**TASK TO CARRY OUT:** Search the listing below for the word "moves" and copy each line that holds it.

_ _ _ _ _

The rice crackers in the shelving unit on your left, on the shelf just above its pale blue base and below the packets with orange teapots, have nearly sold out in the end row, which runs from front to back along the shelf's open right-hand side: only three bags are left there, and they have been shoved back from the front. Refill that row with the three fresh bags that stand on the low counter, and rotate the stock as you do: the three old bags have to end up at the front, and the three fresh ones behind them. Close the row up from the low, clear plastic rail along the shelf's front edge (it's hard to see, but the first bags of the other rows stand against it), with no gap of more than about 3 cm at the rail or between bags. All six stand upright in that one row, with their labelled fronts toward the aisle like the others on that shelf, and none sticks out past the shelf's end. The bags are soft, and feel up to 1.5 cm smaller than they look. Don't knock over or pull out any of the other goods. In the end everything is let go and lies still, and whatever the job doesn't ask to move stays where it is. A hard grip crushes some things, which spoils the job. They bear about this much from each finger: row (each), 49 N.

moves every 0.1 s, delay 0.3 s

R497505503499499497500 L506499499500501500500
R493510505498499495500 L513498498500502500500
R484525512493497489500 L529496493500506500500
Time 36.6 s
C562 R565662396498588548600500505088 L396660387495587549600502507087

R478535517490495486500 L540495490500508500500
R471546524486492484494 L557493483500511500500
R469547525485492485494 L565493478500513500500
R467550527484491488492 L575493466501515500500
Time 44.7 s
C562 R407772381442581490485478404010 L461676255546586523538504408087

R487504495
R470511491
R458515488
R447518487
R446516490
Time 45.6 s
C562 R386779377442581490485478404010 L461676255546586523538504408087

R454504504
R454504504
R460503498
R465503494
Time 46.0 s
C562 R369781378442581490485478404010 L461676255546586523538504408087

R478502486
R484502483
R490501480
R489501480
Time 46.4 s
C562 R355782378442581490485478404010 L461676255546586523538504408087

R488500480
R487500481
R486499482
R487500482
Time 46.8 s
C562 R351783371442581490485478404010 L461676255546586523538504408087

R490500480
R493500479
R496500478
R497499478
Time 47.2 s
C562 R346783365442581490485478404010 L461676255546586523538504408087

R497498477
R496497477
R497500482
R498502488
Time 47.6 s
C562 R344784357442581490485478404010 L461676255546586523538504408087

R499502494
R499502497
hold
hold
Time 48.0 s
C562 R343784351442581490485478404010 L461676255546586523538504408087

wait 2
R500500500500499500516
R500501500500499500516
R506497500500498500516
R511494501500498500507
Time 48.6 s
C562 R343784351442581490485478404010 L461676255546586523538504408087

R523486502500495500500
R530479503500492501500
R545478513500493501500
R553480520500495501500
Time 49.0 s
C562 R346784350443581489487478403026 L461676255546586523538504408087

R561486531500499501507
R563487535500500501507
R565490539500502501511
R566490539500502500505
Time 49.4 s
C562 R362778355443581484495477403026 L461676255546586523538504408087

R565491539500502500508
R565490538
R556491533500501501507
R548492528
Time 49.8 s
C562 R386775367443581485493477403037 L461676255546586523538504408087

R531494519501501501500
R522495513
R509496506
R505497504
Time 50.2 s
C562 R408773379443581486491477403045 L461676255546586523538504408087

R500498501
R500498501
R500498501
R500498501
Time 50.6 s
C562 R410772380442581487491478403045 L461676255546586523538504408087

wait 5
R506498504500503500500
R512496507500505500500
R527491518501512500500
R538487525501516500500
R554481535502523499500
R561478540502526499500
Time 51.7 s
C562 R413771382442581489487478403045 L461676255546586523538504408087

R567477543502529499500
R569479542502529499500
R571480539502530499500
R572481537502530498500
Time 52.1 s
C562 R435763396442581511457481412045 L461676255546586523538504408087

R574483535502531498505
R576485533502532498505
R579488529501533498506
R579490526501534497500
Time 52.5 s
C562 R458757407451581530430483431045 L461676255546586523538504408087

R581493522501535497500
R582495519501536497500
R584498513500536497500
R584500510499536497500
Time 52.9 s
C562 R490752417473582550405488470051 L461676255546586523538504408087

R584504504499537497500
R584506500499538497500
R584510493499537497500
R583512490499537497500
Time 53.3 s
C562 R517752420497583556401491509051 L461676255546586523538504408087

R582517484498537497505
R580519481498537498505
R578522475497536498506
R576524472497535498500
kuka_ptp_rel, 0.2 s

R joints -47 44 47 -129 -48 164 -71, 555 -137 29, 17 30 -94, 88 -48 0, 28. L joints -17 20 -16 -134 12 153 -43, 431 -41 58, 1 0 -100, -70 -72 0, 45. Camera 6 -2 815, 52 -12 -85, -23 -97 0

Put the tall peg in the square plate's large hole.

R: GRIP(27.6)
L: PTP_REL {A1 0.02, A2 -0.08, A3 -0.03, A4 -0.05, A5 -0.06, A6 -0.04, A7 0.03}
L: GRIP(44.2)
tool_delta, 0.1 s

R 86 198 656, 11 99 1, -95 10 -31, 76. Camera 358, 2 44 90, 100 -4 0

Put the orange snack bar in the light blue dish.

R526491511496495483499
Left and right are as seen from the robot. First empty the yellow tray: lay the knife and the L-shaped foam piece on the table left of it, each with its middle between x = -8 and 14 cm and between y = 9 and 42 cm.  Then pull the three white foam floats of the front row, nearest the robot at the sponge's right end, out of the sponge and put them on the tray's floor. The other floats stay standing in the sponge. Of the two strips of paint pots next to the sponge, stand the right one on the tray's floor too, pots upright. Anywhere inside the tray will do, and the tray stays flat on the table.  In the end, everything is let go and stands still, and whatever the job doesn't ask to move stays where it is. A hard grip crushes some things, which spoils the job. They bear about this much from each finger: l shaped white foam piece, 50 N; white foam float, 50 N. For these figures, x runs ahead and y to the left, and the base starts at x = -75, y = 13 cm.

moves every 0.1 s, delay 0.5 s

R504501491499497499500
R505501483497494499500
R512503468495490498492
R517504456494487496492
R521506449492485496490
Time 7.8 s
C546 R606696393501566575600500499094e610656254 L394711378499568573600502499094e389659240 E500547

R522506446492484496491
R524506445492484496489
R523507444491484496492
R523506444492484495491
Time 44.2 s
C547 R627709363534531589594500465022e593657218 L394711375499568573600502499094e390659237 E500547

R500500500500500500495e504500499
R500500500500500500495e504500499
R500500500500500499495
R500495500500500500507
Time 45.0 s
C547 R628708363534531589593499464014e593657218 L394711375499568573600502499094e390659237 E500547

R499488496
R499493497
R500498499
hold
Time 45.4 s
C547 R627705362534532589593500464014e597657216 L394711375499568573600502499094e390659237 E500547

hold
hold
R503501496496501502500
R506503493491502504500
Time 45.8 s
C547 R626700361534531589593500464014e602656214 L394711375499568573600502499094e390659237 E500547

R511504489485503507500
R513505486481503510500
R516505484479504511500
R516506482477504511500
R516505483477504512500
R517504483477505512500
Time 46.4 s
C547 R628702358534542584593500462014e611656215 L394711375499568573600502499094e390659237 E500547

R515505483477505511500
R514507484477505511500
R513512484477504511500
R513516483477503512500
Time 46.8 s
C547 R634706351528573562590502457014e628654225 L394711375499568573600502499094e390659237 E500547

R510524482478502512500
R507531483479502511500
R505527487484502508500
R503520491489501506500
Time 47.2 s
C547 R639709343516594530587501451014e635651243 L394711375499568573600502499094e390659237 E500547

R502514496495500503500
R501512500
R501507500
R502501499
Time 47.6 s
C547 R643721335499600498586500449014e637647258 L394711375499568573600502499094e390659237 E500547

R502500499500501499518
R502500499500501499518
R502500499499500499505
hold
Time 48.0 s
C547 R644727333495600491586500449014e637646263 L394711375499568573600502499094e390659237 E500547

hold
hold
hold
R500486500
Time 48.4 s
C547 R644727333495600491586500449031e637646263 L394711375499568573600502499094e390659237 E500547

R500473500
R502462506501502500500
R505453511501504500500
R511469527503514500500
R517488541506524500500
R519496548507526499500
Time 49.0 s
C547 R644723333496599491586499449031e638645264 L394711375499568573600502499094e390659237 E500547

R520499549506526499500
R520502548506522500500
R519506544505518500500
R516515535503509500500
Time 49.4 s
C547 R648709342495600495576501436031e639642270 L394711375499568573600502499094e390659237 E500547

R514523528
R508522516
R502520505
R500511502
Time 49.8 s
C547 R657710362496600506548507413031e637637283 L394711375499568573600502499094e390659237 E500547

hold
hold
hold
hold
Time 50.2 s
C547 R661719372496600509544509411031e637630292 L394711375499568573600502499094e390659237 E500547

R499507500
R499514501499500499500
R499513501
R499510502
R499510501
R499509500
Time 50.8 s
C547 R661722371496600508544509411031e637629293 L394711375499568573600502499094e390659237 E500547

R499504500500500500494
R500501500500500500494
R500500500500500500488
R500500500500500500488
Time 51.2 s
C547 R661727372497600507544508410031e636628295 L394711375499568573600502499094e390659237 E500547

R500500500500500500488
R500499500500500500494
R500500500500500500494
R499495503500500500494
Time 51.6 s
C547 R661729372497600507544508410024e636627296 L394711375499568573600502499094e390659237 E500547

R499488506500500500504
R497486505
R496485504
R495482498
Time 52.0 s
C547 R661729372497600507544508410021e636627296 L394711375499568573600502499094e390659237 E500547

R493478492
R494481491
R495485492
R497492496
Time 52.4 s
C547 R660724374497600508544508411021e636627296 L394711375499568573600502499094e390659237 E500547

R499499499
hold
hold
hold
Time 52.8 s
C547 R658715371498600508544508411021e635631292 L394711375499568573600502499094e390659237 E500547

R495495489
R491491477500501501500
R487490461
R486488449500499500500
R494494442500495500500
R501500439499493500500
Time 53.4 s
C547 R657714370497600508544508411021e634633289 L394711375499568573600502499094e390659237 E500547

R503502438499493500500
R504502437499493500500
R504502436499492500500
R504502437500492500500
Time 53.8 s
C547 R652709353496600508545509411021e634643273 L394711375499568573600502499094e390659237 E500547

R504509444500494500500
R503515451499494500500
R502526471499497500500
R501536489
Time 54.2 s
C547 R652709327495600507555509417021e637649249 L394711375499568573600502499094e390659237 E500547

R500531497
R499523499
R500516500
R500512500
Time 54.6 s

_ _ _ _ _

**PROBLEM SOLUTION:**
moves every 0.1 s, delay 0.3 s
moves every 0.1 s, delay 0.5 s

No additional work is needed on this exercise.